Now once upon a time SysV was the one true and only UNIX. And even after UNIX became a BRAND rather than a PRODUCT it was fashonable among it's devotees to call SysV "UNIX". And Unixware/Openserver is the most direct lineal descendent of SysV ... and it was certainly positive marketing to pretend that Unixware/Openserver was the one and only UNIX (hence the Ransom Love quote). But the cold fact is that "UNIX" became a BRAND, ****NOT**** a product before the development and licensing rights for SysV transferred to SCO (Santa Cruz, not Caldera in drag). SCO and now SCOX own and owned ***A*** UNIX not UNIX.

And if you complain that I'm splitting hairs, do I own ***A*** Honda or do I own Honda?
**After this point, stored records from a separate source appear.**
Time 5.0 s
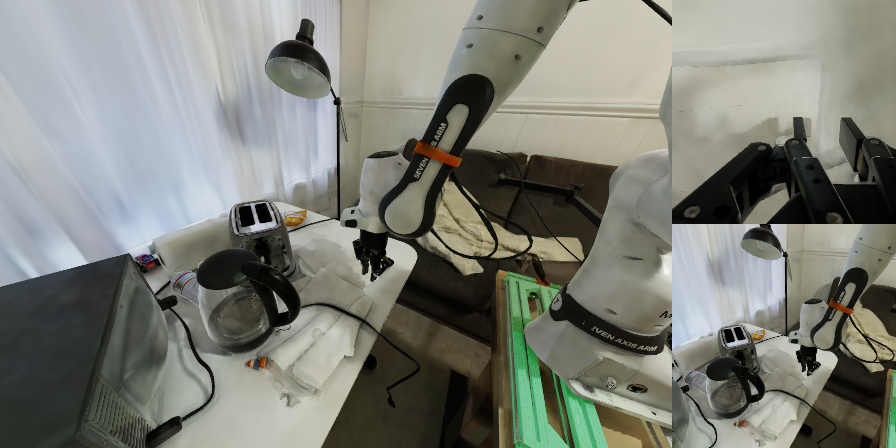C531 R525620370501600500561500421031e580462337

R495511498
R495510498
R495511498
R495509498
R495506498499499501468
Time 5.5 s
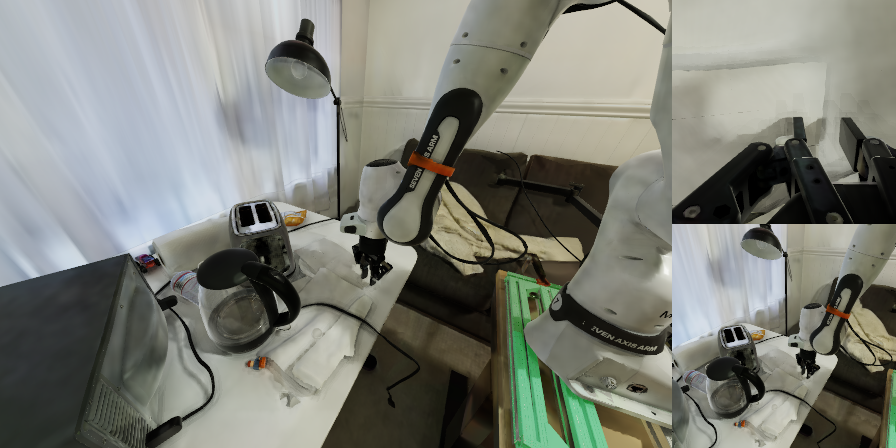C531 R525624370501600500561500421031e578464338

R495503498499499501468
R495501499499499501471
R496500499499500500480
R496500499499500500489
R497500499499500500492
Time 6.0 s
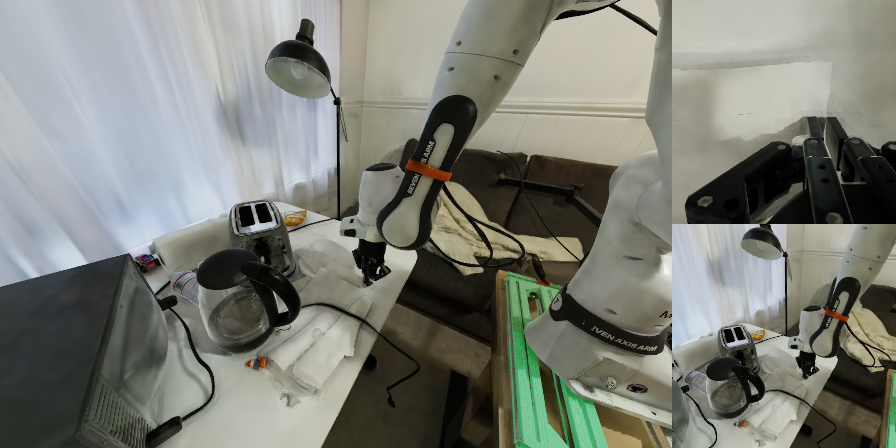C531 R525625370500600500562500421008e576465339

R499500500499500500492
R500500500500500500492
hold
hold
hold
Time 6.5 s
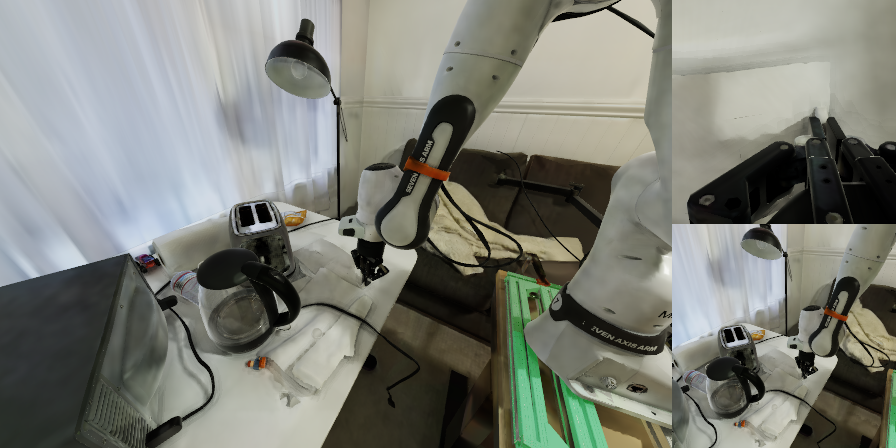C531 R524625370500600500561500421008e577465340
So AT&T, USL, and NOVELL owned "UNIX", the PRODUCT as copyright and name.
Novell assigned the trademark and "UNIX" became a BRAND.
Henceforth "UNIX" the PRODUCT was a BRAND owned by The Open Group.
And SysV was another BRAND of UNIX.

Properly, "UNIX" is a BRAND owned by The Open Group. Neither Santa Cruz nor SCOX ever owned it.

Now by historical charity you could still call SysV "UNIX" because it once was the true and only UNIX, even though that is not true today.

AT&T, USL, and Novell owned the collective copyright for SysV which one can loosely (and inaccurately, now) call UNIX.

Neither Santa Cruz nor SCOX ever owned the collective copyright to SysV which was once properly called "UNIX".

When Santa Cruz bought development and marketing rights, "UNIX" was already a BRAND, a trademark owned by The Open Group.

In sum:
SCOX does not and never did own "UNIX" the brand, or named Trademark.
SCOX does not and never did own the collective copyright to SysV, the code once
called "UNIX".

Ergo:

SCOX DOES NOT OWN UNIX.

QED.


-- TWZ
< EOM >

6:55:27 PM


Re: Contract Language (Was DDT: SCO OWNS UNIX)

monsieur_bobo

July 19, 2006

[AT&T, USL, and Novell owned the collective copyright for SysV which one can loosely (and inaccurately, now) call UNIX.]

This isn't quite true. By the time Novell got control of the SysV source base, an awful lot of code was copyright by Sun Microsystems, and quite a few others. I suspec that the primary reason that Novell never transfered the copyrights, and that old SCO never asked for them is that both parties knew that was partically impossible. It took a set of complete idiots like D. McBride et. al. who were totally ignorant of Unix history to think they could make a Federal Case out of the ownership of SysV.